His reward was the editorship when the incumbent Beverley Baxter left in 1933 to work in public relations. Holding the position for the next 24 years, Christiansen came to be regarded as the greatest editor in Fleet Street's history. He revolutionised journalism by insisting that stories should be told through people and that layout could be as important as content. He was the man "who made type dance," to quote one of his reporters.
From his writers, he sought clarity, inquisitiveness and originality, qualities he found in two of his star wartime correspondents: Alan Moorehead, who won almost universal praise for his reporting on the campaigns in North Africa and North-West Europe; and Clare Hollinworth, whose front-line bulletins showed a deep grasp of military strategy and technology. Beaverbrook served Britain in another way, as Churchill's political. He was particularly effective as Minister of Aircraft Production in 1940, using the same dynamism to boost the output of fighters as he had done with the Express's circulation.
After the war, the Express went from strength to strength. "He raised the newspaper to a pitch of liveliness that was the despair of competitors," said Beaverbrook of his editor Arthur Christiansen. Other fine journalists were recruited such as Chapman Pincher, who became defence correspondent in 1946.
His skill at digging out secrets prompted the Prime Minister Harold Macmillan to complain in 1959: "I do not understand how the Express alone of all the newspapers has got the exact decisions we reached at Cabinet."
Equally revered was the crime reporter Percy Hoskins, who bore resemblance to the Hollywood film director Alfred Hitchcock and who never felt bound by conventional wisdom, as when he predicted in 1957 that the notorious Eastbourne doctor, John Bodkin Adams, would be acquitted on several charges of killing his female patients.
His opinion was dismissed by the rest of the press but he was correct. "Two people were acquitted today," the press baron told him after the verdict. It was Christiansen who was forced out that year, having fallen from favour with the mercurial Beaverbrook. Shattered by this callous disloyalty, Christiansen died in 1963.
Within a year Beaverbrook was also gone. His son Max Aitken, a decorated war hero, took over the company. But he was never at ease with this responsibility and, in 1977, sold it to the Trafalgar House conglomerate.
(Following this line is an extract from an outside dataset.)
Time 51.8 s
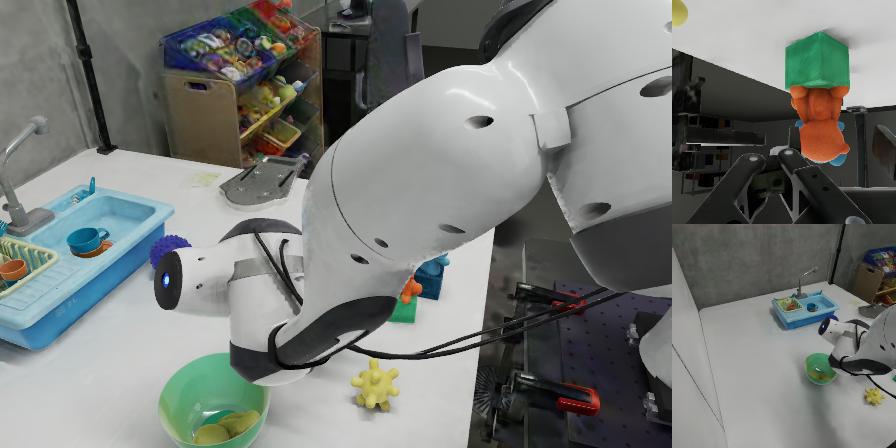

Ownership then passed through two other media firms before Reach, today one of the country's largest press concerns, gained the crown in 2018.
Predictably, Christiansen proved an impossible act to follow.
His successor, Ted Pickering, only lasted four years and after he left in 1962 there were 14 different editors in the remaining years of the 20th century. The revolving carousel did not stop great writers from working for the paper such as Jean Rook, known as the First Lady of Fleet Street, the suave but intrepid reporter Ross Benson and the best-selling novelist Frederick Forsyth.
There was more stability at the Sunday Express, where another tough Scotsman, John Junor, was in charge for 22 years from 1954. Irascible and opinionated, he could provoke hostility or loyalty in equal measure. He was, incidentally, the last "stranger" (ie non-MP) to be called to the Bar of the Commons for showing "contempt for Parliament" after he published an article highlighting the abuse of petrol allowances by MPs.
Although he was reprimanded, the story did him no harm. In its colour and rage at wrong-doing, his exposure was in the finest traditions of the Express' quest for justice which is as strong today as ever.
The great historian AJP Taylor once wrote that "the Daily Express was a paper for everyone from the moment Beaverbrook got hold of it". But those words could also apply to the paper's appeal today.